Tokenize phrases in tokenized tuple-CodePudding

I have a dataset consisting of tokenized tuples. My steps of pre-processing were first, tokenizing the words, and then normalizing slang words. But then the slang words could consist of phrases with white spaces. I'm trying to do another round of tokenizing, but I couldn't figure out the way. Here's an example of my data.

  firstTokenization                       normalized               secondTokenization 
0     [yes, no, cs]      [yes, no, customer service]     [yes, no, customer, service] 
1             [nlp]    [natural language processing]  [natural, language, processing] 
2         [no, yes]                        [no, yes]                        [no, yes]

I am trying to figure out a way to generate the secondTokenization column. Here's the code I'm currently working on...

tokenizer = MWETokenizer()
def tokenization (text):
    return tokenizer.tokenize(text.split())
df['firstTokenization'] = df['content'].apply(lambda x: tokenization(x.lower()))

normalizad_word = pd.read_excel('normalisasi.xlsx')
normalizad_word_dict = {}

for index, row in normalizad_word.iterrows():
    if row[0] not in normalizad_word_dict:
        normalizad_word_dict[row[0]] = row[1] 
def normalized_term(document):
    return [normalizad_word_dict[term] if term in normalizad_word_dict else term for term in document]
df['normalized'] = df['firstTokenization'].apply(normalized_term)

CodePudding user response：

This works if your normalized column does not contain nested lists.

Setup:

import pandas as pd
    
df = pd.DataFrame({'firstTokenization': [['yes', 'no', 'cs'],
                                         ['nlp'],
                                         ['no', 'yes']],
                   'normalized': [['yes', 'no', 'customer service'],
                                  ['natural language processing'],
                                  ['no', 'yes']],
                   })

print(df)

Output:

  firstTokenization                     normalized
0     [yes, no, cs]    [yes, no, customer service]
1             [nlp]  [natural language processing]
2         [no, yes]                      [no, yes]
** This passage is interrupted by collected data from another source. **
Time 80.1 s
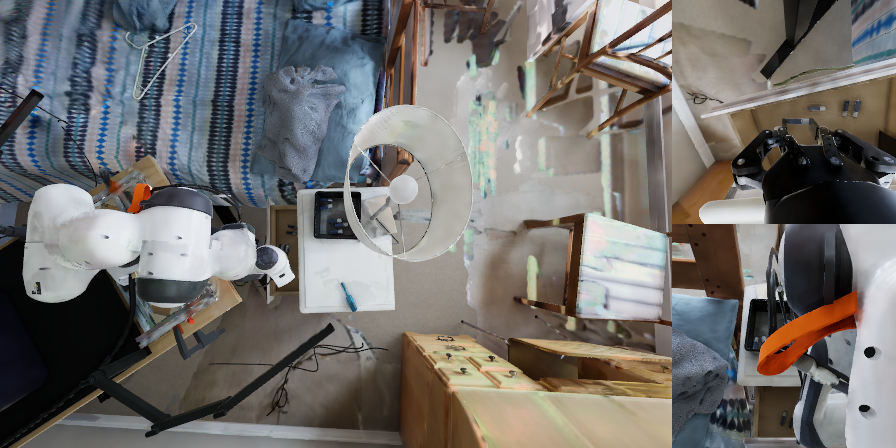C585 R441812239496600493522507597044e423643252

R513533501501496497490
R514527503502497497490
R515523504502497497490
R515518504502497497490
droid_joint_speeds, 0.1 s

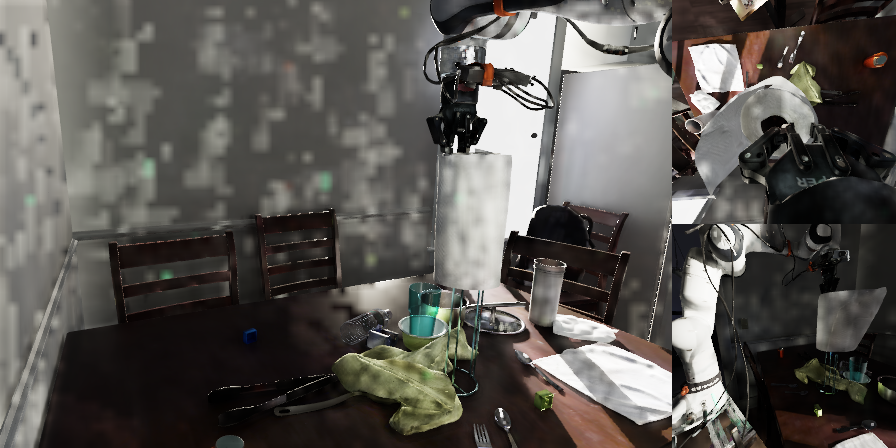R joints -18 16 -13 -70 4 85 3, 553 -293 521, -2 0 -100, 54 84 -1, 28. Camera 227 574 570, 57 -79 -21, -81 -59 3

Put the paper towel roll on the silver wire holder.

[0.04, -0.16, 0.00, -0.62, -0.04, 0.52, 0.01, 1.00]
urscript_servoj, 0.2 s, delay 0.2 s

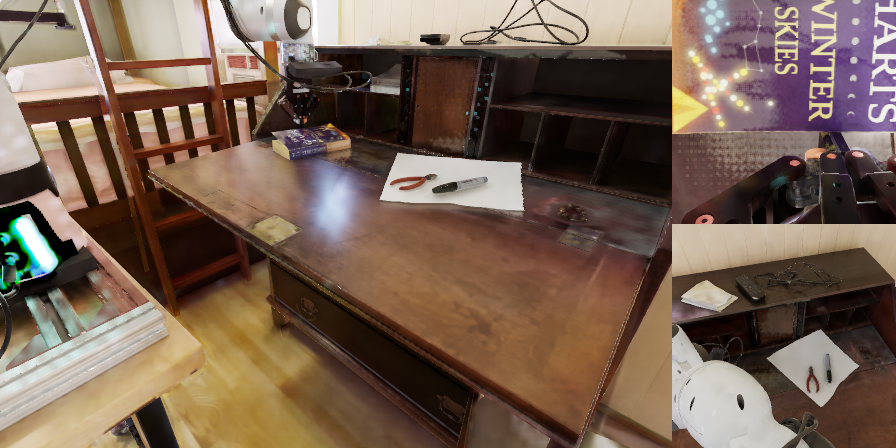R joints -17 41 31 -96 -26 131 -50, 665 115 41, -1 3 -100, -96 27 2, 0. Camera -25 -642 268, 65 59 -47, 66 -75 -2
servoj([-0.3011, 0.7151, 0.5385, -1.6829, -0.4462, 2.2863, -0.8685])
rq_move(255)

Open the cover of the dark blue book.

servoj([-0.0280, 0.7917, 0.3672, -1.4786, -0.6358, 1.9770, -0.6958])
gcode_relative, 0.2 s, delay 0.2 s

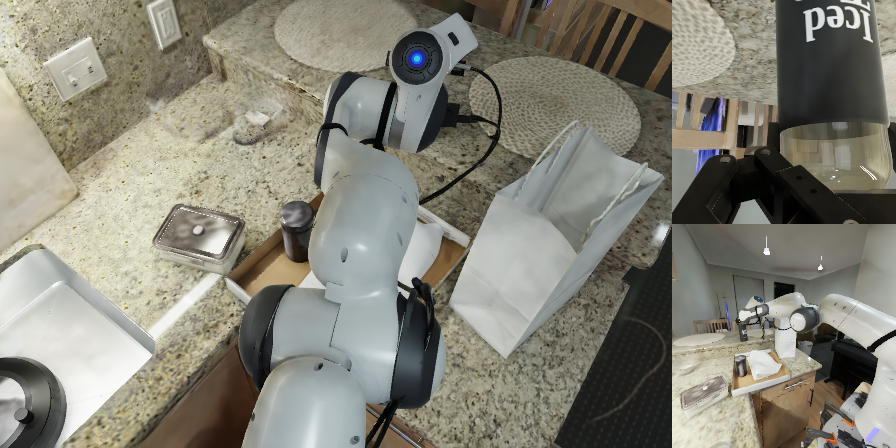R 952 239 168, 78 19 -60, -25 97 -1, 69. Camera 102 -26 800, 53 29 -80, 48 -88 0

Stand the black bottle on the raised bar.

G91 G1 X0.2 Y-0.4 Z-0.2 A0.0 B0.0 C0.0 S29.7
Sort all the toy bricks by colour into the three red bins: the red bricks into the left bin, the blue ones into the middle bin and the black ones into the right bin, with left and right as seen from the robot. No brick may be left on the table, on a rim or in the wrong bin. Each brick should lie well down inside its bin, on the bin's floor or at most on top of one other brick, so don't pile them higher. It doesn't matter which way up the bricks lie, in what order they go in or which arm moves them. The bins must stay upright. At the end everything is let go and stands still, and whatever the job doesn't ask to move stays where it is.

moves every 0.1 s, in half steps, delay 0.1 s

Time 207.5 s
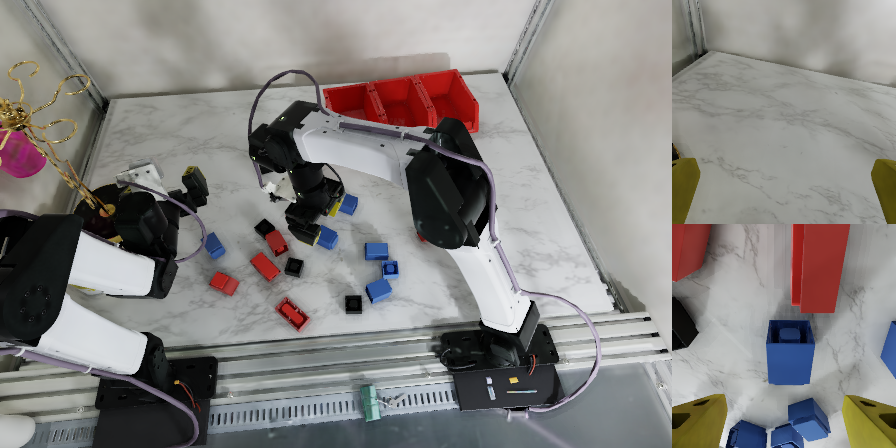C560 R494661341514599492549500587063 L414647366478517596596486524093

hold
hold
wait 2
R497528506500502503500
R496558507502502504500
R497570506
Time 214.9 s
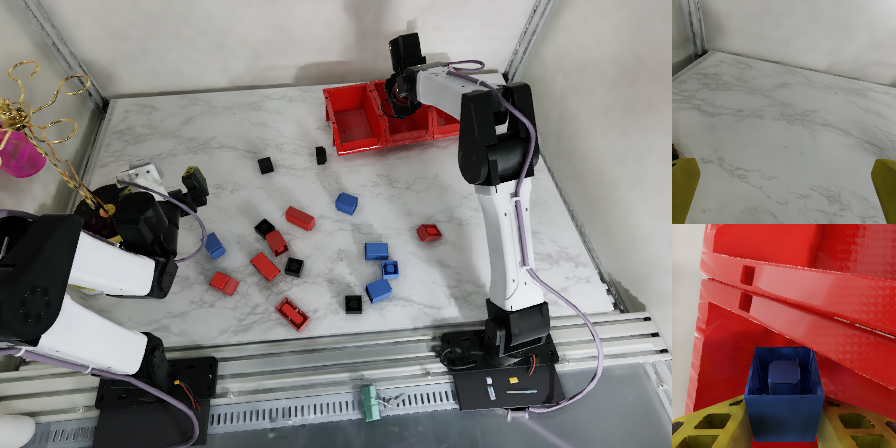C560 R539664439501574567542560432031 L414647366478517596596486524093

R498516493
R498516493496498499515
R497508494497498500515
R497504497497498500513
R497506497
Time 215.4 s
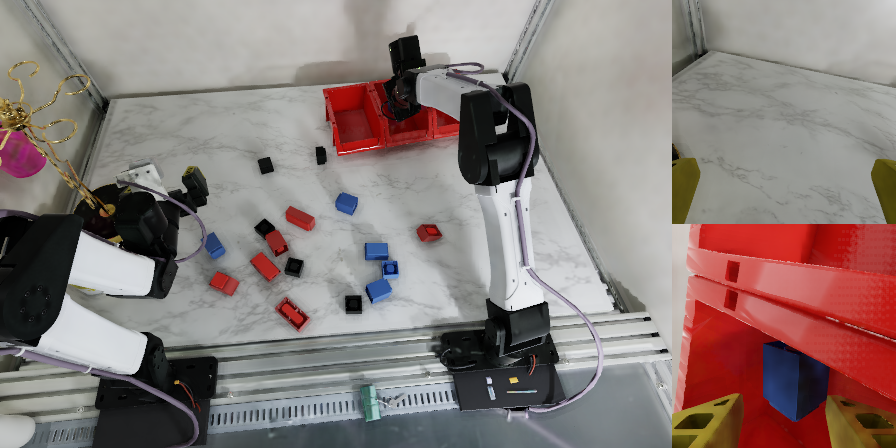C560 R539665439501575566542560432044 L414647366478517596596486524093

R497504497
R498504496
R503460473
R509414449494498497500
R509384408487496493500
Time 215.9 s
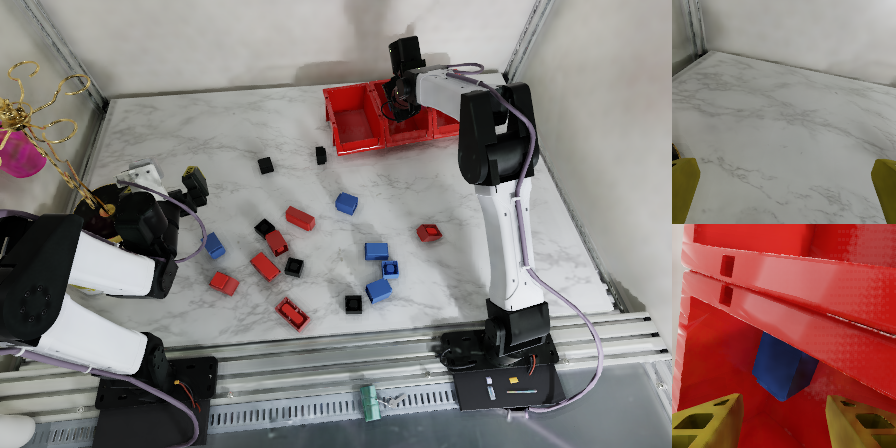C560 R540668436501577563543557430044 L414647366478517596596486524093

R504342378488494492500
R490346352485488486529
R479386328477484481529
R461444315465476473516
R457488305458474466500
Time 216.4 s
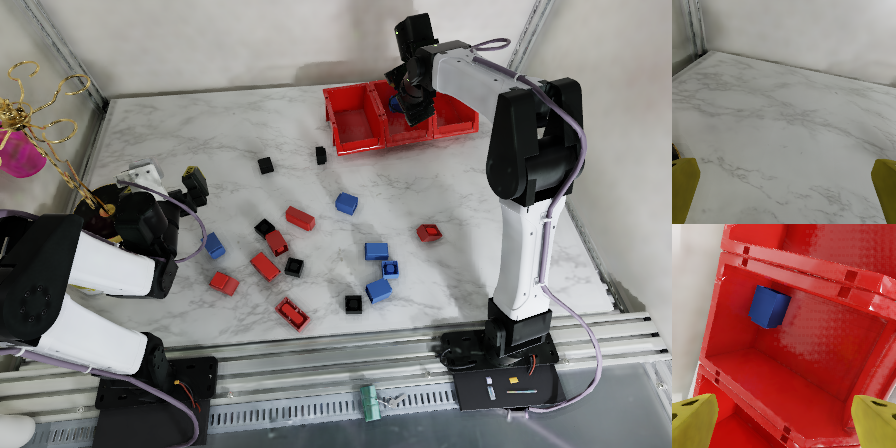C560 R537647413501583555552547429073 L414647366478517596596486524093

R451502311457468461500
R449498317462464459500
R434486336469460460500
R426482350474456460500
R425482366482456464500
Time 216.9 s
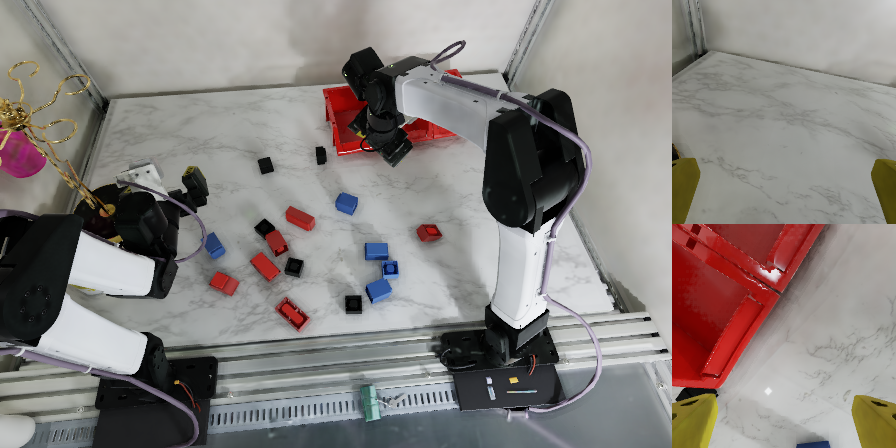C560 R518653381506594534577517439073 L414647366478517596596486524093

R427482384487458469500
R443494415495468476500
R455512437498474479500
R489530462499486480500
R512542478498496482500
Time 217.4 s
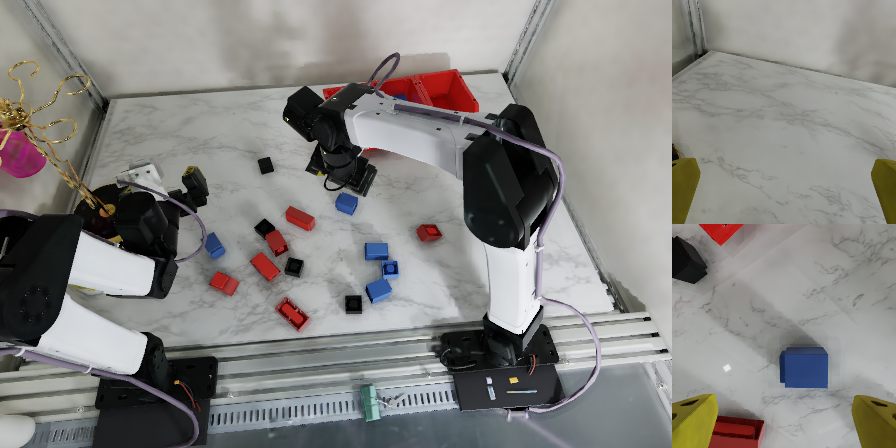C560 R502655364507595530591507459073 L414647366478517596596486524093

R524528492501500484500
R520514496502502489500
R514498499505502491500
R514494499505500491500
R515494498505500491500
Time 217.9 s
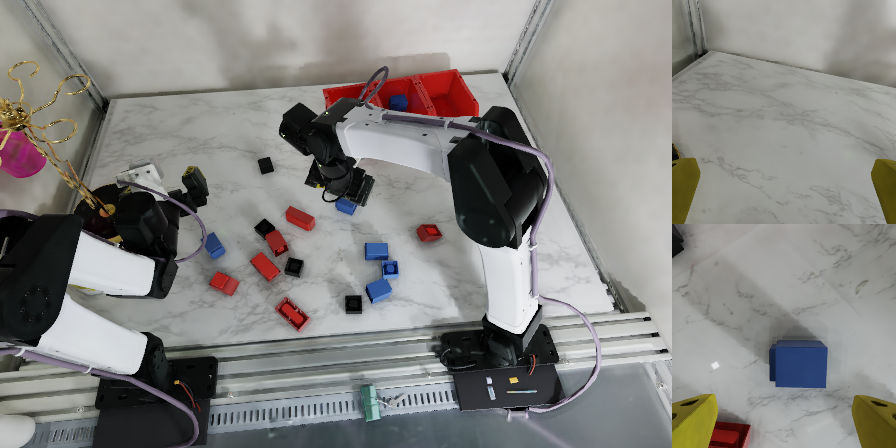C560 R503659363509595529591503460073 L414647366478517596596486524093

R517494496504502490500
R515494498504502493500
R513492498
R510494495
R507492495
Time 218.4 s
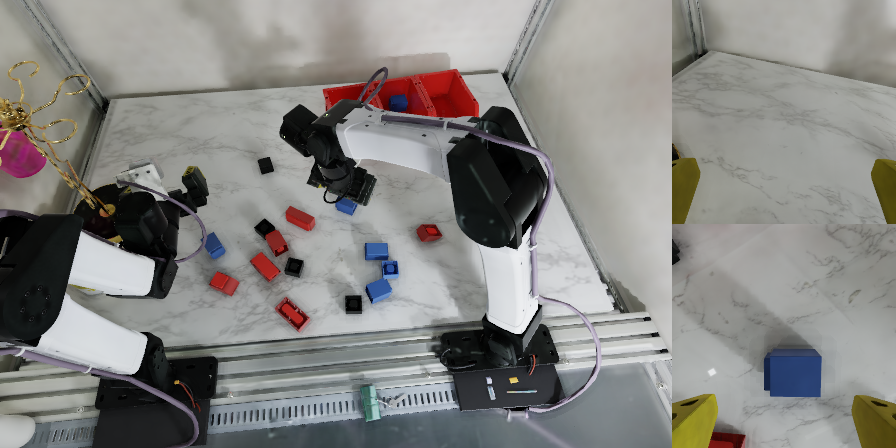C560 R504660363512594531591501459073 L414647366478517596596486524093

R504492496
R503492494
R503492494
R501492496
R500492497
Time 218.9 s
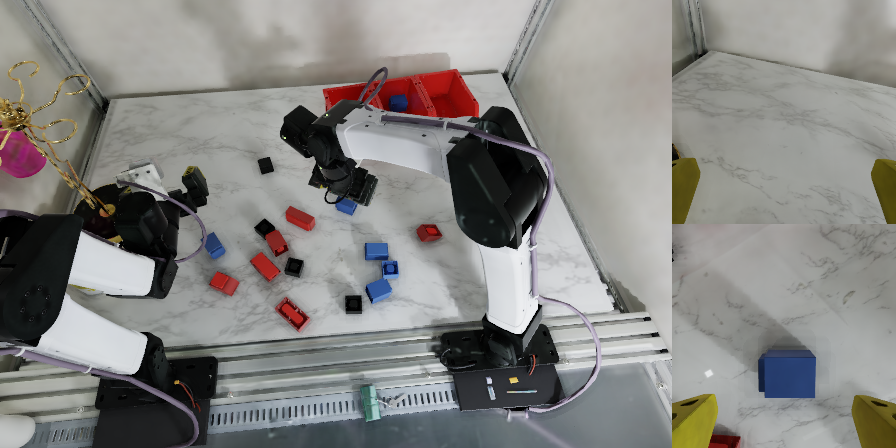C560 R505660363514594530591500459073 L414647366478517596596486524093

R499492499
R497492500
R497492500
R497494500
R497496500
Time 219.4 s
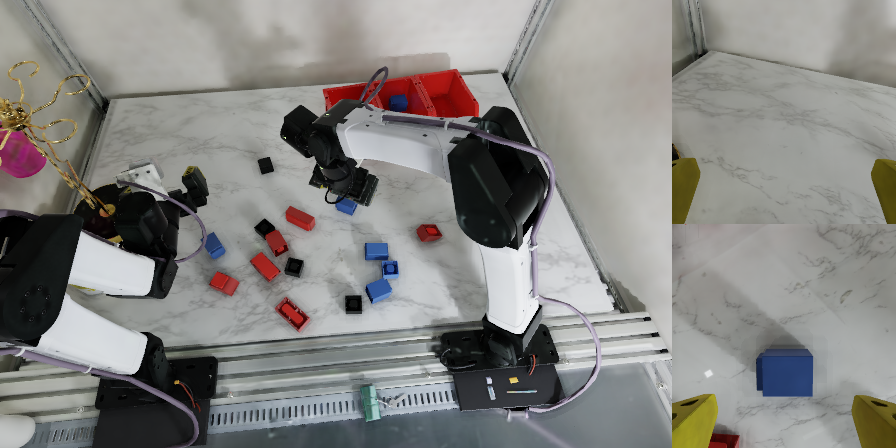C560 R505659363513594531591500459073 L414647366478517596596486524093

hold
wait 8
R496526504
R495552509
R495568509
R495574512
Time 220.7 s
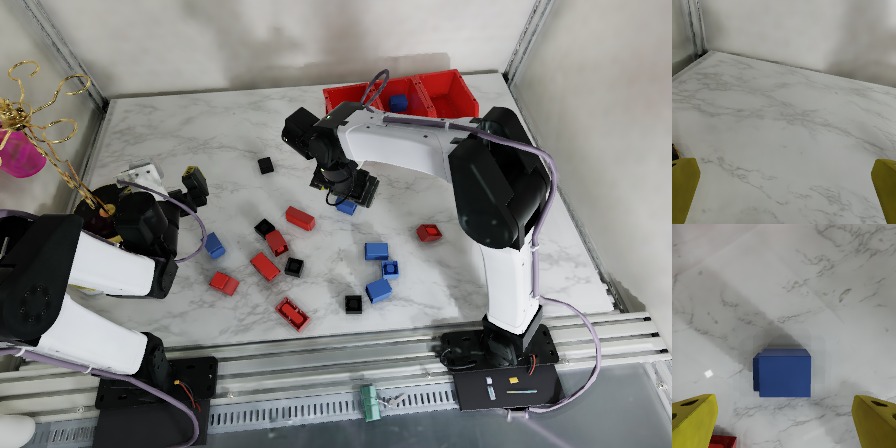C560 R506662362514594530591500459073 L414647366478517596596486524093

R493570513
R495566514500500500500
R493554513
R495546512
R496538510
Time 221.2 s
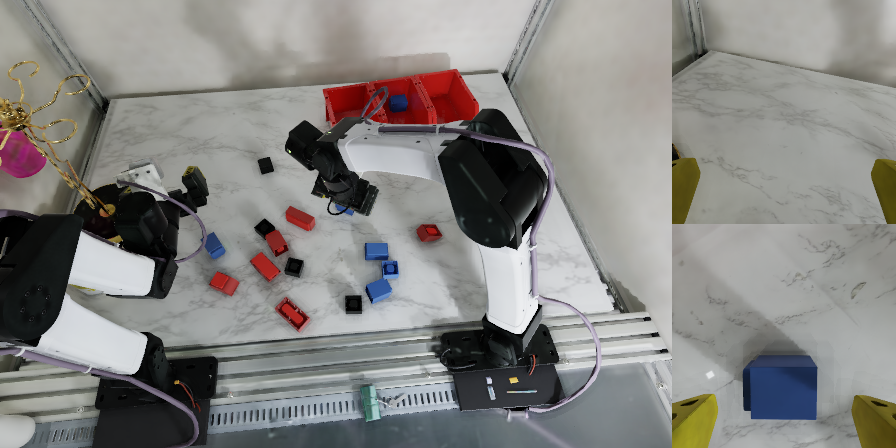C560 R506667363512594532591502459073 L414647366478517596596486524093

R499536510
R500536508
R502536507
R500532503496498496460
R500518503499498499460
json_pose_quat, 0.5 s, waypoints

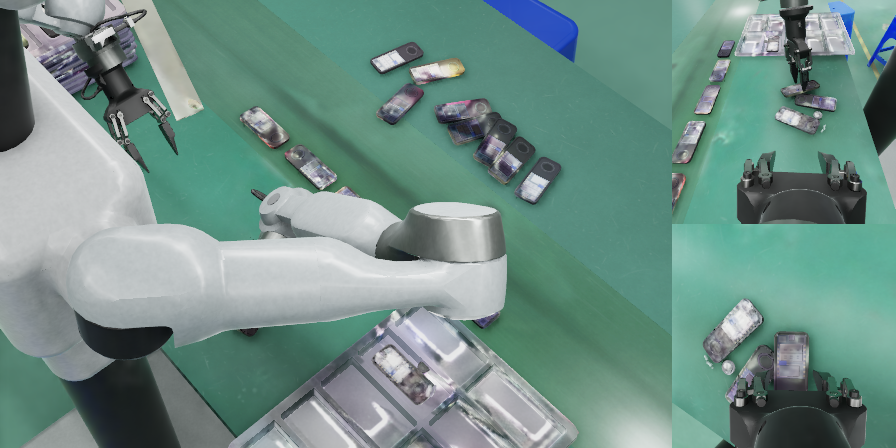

The first apply splits the tokens on space, the second unnests the lists as shown in this answer.

df['secondTokenization'] = df['normalized'].apply(lambda x: [token.split(' ') for token in x]).apply(lambda y: [token for sublist in y for token in sublist])
print(df)

Output:

  firstTokenization                     normalized  \
0     [yes, no, cs]    [yes, no, customer service]   
1             [nlp]  [natural language processing]   
2         [no, yes]                      [no, yes]   

                secondTokenization  
0     [yes, no, customer, service]  
1  [natural, language, processing]  
2                        [no, yes]